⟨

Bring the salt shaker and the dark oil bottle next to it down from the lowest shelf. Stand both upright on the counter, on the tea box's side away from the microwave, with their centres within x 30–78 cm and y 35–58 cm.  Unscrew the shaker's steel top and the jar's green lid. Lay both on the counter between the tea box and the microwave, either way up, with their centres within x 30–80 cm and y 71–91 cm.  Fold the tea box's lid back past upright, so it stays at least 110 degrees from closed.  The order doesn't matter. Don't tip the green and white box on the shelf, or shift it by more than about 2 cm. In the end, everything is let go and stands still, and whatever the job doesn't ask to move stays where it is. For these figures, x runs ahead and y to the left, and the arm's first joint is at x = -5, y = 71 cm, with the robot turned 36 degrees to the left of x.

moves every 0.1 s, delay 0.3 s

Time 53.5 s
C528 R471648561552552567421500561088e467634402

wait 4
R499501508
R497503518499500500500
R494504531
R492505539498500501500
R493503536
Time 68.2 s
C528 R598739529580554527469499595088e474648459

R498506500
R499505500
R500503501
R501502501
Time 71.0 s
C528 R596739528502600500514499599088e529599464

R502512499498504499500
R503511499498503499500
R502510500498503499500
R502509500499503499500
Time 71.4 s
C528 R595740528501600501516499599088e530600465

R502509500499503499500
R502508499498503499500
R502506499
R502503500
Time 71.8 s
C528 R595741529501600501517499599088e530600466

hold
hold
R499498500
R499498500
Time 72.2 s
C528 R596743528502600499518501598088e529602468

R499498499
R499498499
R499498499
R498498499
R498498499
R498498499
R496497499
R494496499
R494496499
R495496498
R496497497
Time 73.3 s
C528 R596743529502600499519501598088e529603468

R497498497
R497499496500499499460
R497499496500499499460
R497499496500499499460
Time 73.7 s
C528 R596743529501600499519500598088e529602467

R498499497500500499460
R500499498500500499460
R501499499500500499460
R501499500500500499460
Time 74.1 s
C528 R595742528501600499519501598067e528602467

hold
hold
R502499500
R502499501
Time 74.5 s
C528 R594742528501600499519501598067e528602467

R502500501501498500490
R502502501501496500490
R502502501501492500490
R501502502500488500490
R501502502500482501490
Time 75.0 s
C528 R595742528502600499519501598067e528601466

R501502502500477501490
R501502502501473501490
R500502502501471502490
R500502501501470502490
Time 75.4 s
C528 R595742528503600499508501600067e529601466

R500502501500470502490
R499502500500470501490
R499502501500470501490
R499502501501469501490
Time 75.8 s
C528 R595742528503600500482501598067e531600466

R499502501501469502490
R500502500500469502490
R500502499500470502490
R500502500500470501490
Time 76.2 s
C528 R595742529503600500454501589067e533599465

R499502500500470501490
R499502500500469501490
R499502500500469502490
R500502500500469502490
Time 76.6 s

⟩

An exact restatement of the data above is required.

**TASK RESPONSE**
Bring the salt shaker and the dark oil bottle next to it down from the lowest shelf. Stand both upright on the counter, on the tea box's side away from the microwave, with their centres within x 30–78 cm and y 35–58 cm.  Unscrew the shaker's steel top and the jar's green lid. Lay both on the counter between the tea box and the microwave, either way up, with their centres within x 30–80 cm and y 71–91 cm.  Fold the tea box's lid back past upright, so it stays at least 110 degrees from closed.  The order doesn't matter. Don't tip the green and white box on the shelf, or shift it by more than about 2 cm. In the end, everything is let go and stands still, and whatever the job doesn't ask to move stays where it is. For these figures, x runs ahead and y to the left, and the arm's first joint is at x = -5, y = 71 cm, with the robot turned 36 degrees to the left of x.

moves every 0.1 s, delay 0.3 s

Time 53.5 s
C528 R471648561552552567421500561088e467634402

wait 4
R499501508
R497503518499500500500
R494504531
R492505539498500501500
R493503536
Time 68.2 s
C528 R598739529580554527469499595088e474648459

R498506500
R499505500
R500503501
R501502501
Time 71.0 s
C528 R596739528502600500514499599088e529599464

R502512499498504499500
R503511499498503499500
R502510500498503499500
R502509500499503499500
Time 71.4 s
C528 R595740528501600501516499599088e530600465

R502509500499503499500
R502508499498503499500
R502506499
R502503500
Time 71.8 s
C528 R595741529501600501517499599088e530600466

hold
hold
R499498500
R499498500
Time 72.2 s
C528 R596743528502600499518501598088e529602468

R499498499
R499498499
R499498499
R498498499
R498498499
R498498499
R496497499
R494496499
R494496499
R495496498
R496497497
Time 73.3 s
C528 R596743529502600499519501598088e529603468

R497498497
R497499496500499499460
R497499496500499499460
R497499496500499499460
Time 73.7 s
C528 R596743529501600499519500598088e529602467

R498499497500500499460
R500499498500500499460
R501499499500500499460
R501499500500500499460
Time 74.1 s
C528 R595742528501600499519501598067e528602467

hold
hold
R502499500
R502499501
Time 74.5 s
C528 R594742528501600499519501598067e528602467

R502500501501498500490
R502502501501496500490
R502502501501492500490
R501502502500488500490
R501502502500482501490
Time 75.0 s
C528 R595742528502600499519501598067e528601466

R501502502500477501490
R501502502501473501490
R500502502501471502490
R500502501501470502490
Time 75.4 s
C528 R595742528503600499508501600067e529601466

R500502501500470502490
R499502500500470501490
R499502501500470501490
R499502501501469501490
Time 75.8 s
C528 R595742528503600500482501598067e531600466

R499502501501469502490
R500502500500469502490
R500502499500470502490
R500502500500470501490
Time 76.2 s
C528 R595742529503600500454501589067e533599465

R499502500500470501490
R499502500500469501490
R499502500500469502490
R500502500500469502490
Time 76.6 s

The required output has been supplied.